Ebû Said El Hudri (r.a.) diyor ki: Ben bir gün fakir muhacirler topluluğu arasında oturuyordum. (Onların üzerlerinde avret yerleri hariç, vücutlarının tamamını örtecek kadar dahi elbiseleri yoktu.) Vücutlarının çıplak oluşundan dolayı bazıları diğerlerinin arkalarına gizleniyordu. Aralarından birisi Kur’an-ı Kerim okuyordu. O esnada Resûl-i Ekrem (s.a.v.) geldi ve yanımızda durdu. Peygamber (s.a.v.) gelince okuyan kişi sustu. Peygamberimiz (s.a.v.) selam verip, “Sizler ne yapıyordunuz?” diye sordu. “Allahu Tealâ’nın kelamını dinliyorduk” diye cevap verdik. Bunun üzerine Peygamber (s.a.v.), “Benim ümmetimden aralarında kendimi sabırla tutmam için emredildiğim insanları yaratan Allahu Teâlâ’ya hamd olsun” dedi. Sonra hepimize aynı uzaklıkta olarak tam ortamıza oturdu. Ondan sonra eliyle işaret ederek halka şeklinde oturmamızı söyledi. Sahabeler de halka yaparak oturdular. Hepsi yüzlerini Peygamber (s.a.v.)’e çevirdiler. Peygamber (s.a.v.) buyurdu ki: “Ey fakir muhacirler topluluğu, sizlere müjdeler olsun. Kıyamet gününde tam bir nura sahip olacaksınız ve Cennet’e zenginlerden yarım gün önce gireceksiniz. Bu yarım gün beş yüz seneye denk olacaktır”

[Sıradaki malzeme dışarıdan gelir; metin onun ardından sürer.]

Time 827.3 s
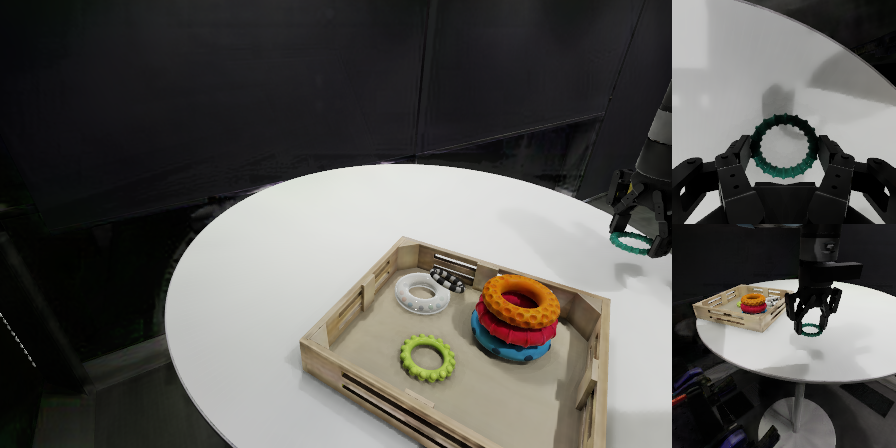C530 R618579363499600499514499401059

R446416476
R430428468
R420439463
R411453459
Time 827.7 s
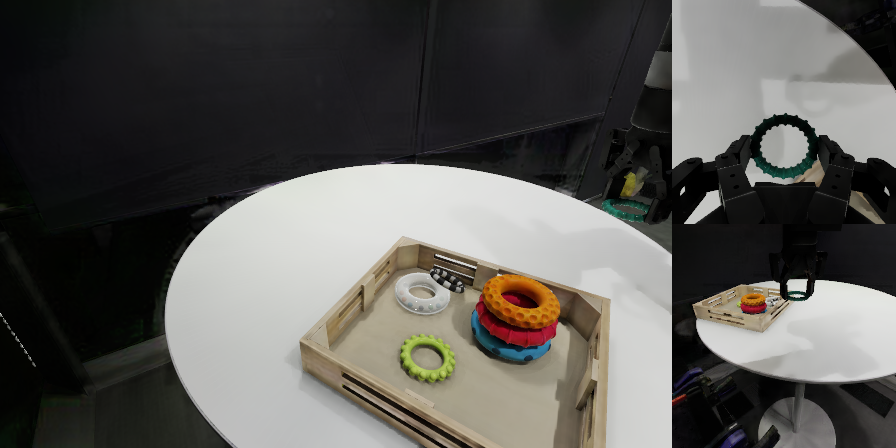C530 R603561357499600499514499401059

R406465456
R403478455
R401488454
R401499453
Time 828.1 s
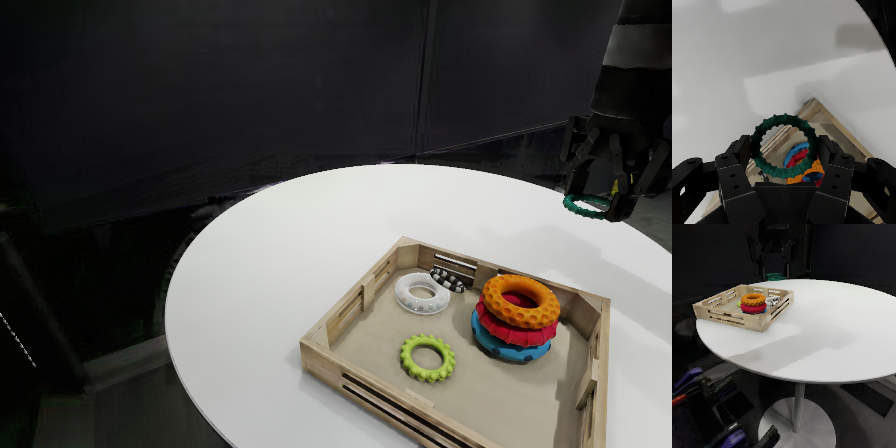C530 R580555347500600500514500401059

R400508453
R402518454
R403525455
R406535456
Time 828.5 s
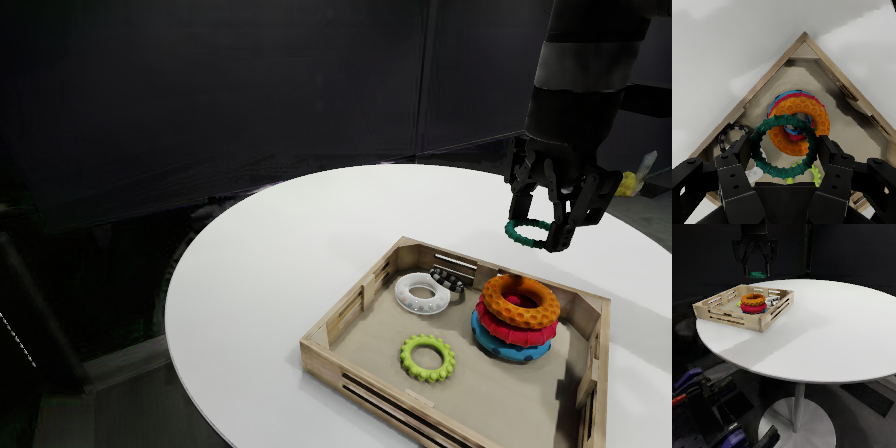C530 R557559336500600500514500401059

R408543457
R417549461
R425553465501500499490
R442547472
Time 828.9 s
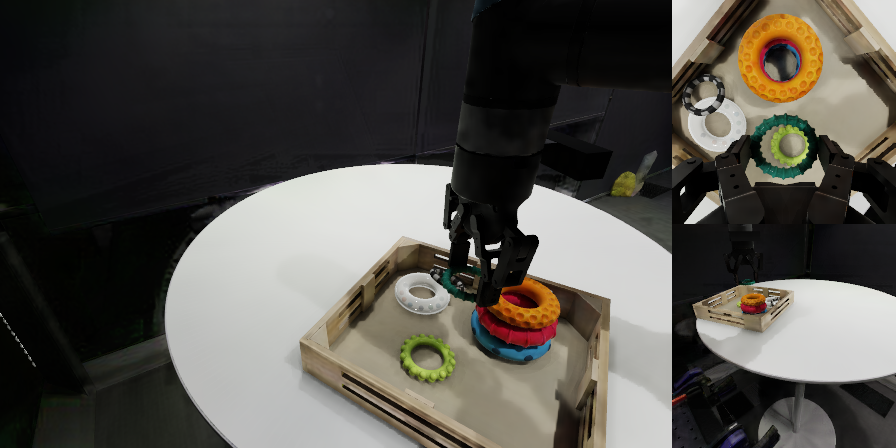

Nitekim: Ahiretin bir günü dünyanın bin yılına eşittir Allahu Teâlâ şöyle buyuruyor:  “Muhakkak ki, Rabbinin nezdinde bir gün, sizin saymakta olduklarınızdan bin yıl gibidir.” (Hac s. 47) Bu sebeple hadiste yarım gün için “Beşyüz sene” ifadesi kullanılmıştır.
Kur’an-ı Kerim okumanın fazileti pek çok hadislerde geçtiği gibi sınırsızdır. Bunun gibi Kur’an dinlemenin fazileti de bir çok hadislerde zikredilmektedir. Yukarıdaki hadisten anlaşıldığı gibi Peygamberlerin serdarı olan Peygamberimiz (s.a.v.)’e bile Kur’an okunan meclislere katılması emredilmiştir. Bundan daha büyük hangi fazilet olabilir?
Bazı alimler “Kur’an-ı Kerim’i dinlemek okumaktan daha üstündür, çünkü Kur’an-ı Kerim’i okumak sünnet, dinlemek farzdır. Farzın derecesi sünnetten üstündür” demişlerdir.